Fallen from nest, baby owl shows wildlife challenges of Valley border wall construction
A baby owl is getting a lot of attention right now. It falls under a protected species. An ordeal took it away from its nest at a border wall construction site to a rehabilitation center hundreds of miles away.
The owlet is an eastern screech owl – a species protected from harm under the Migratory Bird Treaty Act. However, at border wall construction sites, that federal law, and others are waived to fast-track border security projects.
The hatching owl was found between trees cleared for border wall construction, according to Border Patrol records. Advocates say it’s an example of how land clearance for wall construction is impacting wildlife.
In mid-2019, the secretary of the Department of Homeland Security announced waivers for 28 federal laws, including the Migratory Bird Treaty Act – which protects some one thousand bird species from killing or "taking." In regulations, taking is defined as “pursue, hunt, shoot, wound, kill, trap, capture, or collect." People who violate the law face misdemeanor or felony charges.
"You can physically see, this is an animal that was affected by this," said Elsa Hull, living in San Ygnacio, between Laredo and Zapata. She became a temporary caretaker of the owlet after its fall at the border wall construction site near Roma. Hull said a person who was working in that area contacted her about the displaced owl. She took custody before getting it to a rehabilitation center in San Antonio.
"The person went back to go check up on it," she said. "Sure enough, the tree, the nest, everything was gone.
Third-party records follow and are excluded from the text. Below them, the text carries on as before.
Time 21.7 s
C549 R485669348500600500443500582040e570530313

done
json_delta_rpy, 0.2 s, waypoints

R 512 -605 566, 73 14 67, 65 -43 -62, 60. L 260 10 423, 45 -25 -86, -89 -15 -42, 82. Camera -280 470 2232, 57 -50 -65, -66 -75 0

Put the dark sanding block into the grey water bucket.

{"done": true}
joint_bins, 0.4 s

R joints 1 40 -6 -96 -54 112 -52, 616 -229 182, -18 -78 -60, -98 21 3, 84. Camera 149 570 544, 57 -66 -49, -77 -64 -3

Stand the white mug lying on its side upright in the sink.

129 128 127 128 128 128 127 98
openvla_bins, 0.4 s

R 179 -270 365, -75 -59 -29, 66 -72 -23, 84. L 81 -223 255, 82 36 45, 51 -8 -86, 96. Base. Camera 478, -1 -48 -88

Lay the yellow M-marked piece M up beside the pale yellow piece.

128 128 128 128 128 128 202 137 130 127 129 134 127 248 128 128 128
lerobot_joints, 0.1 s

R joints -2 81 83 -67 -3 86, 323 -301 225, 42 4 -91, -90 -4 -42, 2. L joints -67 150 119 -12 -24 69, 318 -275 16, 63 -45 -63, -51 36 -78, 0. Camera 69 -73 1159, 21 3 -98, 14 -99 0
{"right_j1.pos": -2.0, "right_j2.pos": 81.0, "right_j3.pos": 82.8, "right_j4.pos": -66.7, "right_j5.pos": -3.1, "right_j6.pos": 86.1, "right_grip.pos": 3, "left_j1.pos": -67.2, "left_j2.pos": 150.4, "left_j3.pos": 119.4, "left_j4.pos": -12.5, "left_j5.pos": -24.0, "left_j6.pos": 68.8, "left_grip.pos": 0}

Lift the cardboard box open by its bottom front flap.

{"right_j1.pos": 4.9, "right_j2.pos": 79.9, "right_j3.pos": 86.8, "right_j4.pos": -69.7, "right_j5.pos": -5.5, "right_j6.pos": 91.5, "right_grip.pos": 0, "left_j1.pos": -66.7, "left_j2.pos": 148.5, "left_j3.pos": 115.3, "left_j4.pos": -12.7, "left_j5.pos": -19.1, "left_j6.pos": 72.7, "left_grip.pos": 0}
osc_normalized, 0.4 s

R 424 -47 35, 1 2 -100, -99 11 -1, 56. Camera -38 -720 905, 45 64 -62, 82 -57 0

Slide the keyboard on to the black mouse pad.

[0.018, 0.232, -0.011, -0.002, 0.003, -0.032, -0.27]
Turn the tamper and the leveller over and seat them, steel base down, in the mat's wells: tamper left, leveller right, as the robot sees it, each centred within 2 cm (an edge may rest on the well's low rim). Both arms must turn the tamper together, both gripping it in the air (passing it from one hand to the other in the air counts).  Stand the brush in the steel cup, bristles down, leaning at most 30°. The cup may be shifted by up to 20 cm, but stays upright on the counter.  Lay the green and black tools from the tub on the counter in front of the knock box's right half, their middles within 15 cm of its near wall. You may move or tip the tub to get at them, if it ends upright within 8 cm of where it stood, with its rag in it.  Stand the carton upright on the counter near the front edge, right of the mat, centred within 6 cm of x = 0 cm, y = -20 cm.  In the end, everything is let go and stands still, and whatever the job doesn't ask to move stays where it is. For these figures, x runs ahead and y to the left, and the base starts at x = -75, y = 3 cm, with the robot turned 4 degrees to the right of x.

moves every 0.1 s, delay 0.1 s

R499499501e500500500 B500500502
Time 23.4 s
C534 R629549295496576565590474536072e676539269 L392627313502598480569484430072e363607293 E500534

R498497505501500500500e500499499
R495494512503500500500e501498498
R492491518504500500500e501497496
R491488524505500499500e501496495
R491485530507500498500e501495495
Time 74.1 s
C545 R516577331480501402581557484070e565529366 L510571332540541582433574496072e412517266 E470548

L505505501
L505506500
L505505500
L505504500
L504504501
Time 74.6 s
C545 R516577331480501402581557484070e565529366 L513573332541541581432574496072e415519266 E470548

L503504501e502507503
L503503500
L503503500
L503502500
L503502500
And the little owlet was just in the middle of the ground."
Hull did not identify the individual who retrieved the owl from the site.
In response to questions, a Border Patrol spokesperson confirmed an eastern screech owl was found between two fallen mesquite trees that were cleared during construction.
"CBP’s environmental monitors transported the young owl to a wildlife rehabilitator in Zapata, Texas," said Border Patrol Agent Dustin Araujo in an emailed response.
Hull said she picked up the owl from the rehabilitator in Zapata.
"Environmental monitors" are staff who identify and mark off protected wildlife, explained Aurajo. He said they work under "best management practices," an alternative to compliance with waived environmental laws.
During the same week the owlet was recovered, environmental monitors marked off a nesting great kiskadee and an active verdin nest, according to Border Patrol. Those two nests were given a 50-foot buffer and remained active after clearing was finished, said the agency.
Border wall construction is moving quickly. Twenty-four miles under the RGV-08 and RGV-05 projects are under construction in western Starr County. Sections south of Mission, McAllen, San Juan, Weslaco and Donna are also moving ahead.
Border wall designs call for land clearance of a 100-foot "enforcement zone" both north and south of the wall. The zone enables patrol roads and will be paired with security lighting, according to the agency. Some of those properties cleared include federally protected land, under the U.S. Fish and Wildlife Service.
"Now we can see that this is actually happening," said Hull, expressing concern about wildlife impacts at different sites. "This is just one small example of what's going on, on a much grander scale."
Border Patrol maintains the walls are necessary to improve their fight against smugglers. The agency stated in 2019 the Rio Grande Valley sector accounts for some 40% of all human and drug seizures on the U.S. border.
"The border wall system is a critical tool for Border Patrol agents," said CBP in April. "It helps slow or stop those who attempt to illegally cross into the United States, giving our agents time to respond and make an arrest."